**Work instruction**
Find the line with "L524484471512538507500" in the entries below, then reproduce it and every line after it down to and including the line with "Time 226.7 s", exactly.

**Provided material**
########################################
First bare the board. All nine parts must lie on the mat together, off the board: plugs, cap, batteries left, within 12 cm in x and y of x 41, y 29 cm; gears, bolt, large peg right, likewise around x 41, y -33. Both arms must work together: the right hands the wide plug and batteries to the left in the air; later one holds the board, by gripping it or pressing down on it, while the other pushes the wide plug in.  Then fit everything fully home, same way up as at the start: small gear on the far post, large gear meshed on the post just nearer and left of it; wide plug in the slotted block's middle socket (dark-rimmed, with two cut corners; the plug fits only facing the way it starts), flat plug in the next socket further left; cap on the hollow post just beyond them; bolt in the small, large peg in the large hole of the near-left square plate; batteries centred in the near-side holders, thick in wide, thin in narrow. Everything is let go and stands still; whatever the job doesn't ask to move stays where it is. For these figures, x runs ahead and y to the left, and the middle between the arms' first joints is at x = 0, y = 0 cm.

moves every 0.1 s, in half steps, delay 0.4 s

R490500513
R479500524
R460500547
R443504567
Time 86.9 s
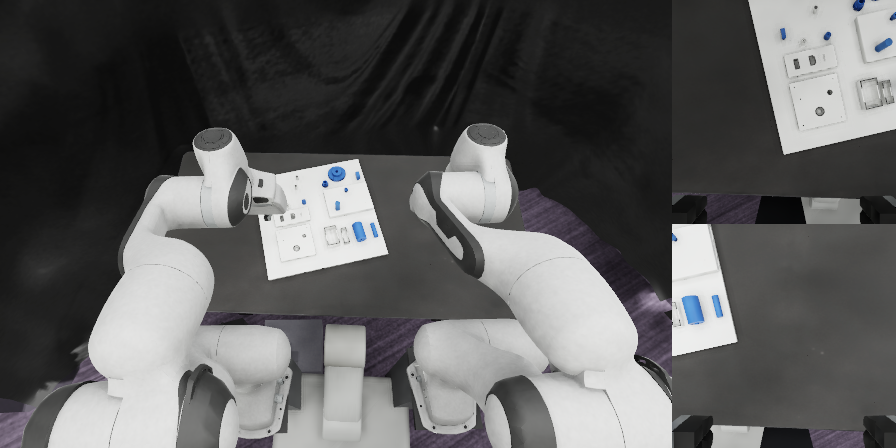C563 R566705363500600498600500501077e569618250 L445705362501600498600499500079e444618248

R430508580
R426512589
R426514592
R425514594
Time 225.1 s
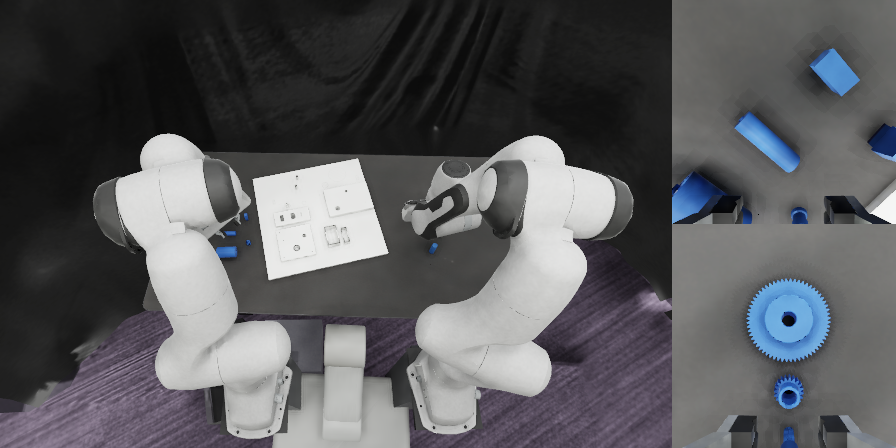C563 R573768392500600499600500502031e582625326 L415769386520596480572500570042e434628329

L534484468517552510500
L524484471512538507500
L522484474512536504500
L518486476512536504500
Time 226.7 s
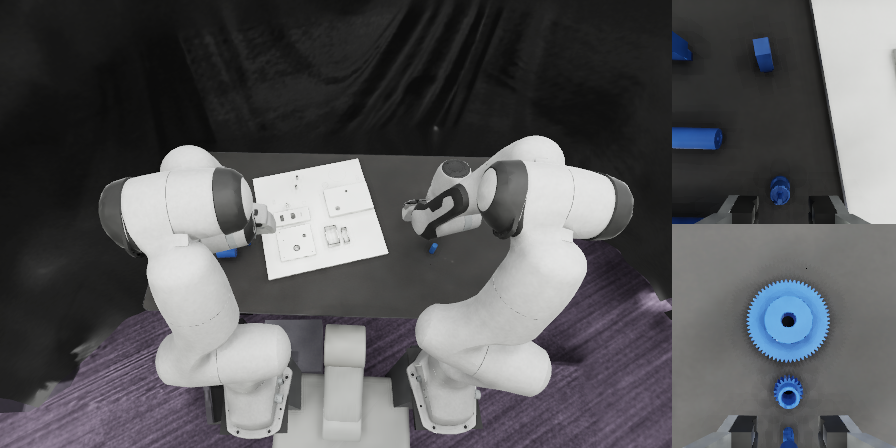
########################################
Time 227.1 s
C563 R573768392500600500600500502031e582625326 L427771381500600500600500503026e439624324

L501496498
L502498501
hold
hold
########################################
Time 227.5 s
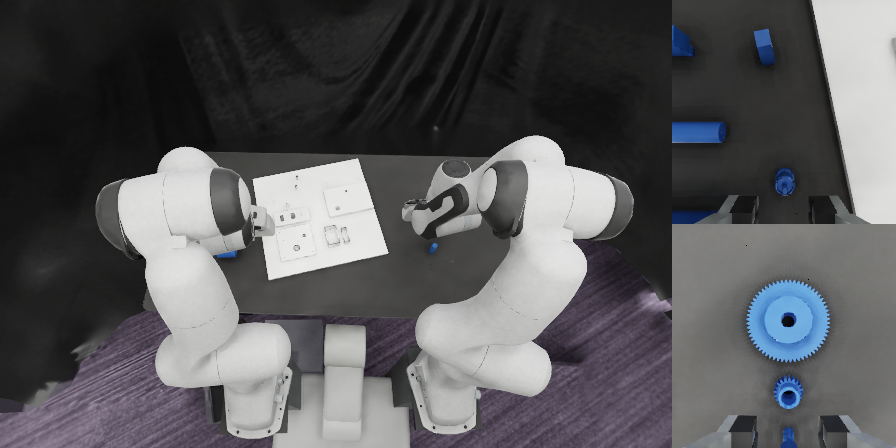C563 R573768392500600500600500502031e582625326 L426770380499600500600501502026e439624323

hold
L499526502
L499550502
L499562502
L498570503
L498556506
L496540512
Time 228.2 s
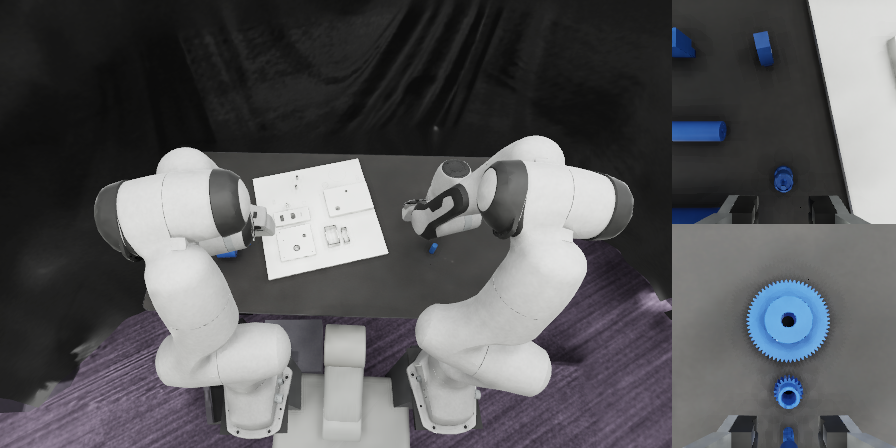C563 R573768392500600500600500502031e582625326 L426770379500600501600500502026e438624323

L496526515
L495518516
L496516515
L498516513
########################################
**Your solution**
L524484471512538507500
L522484474512536504500
L518486476512536504500
Time 226.7 s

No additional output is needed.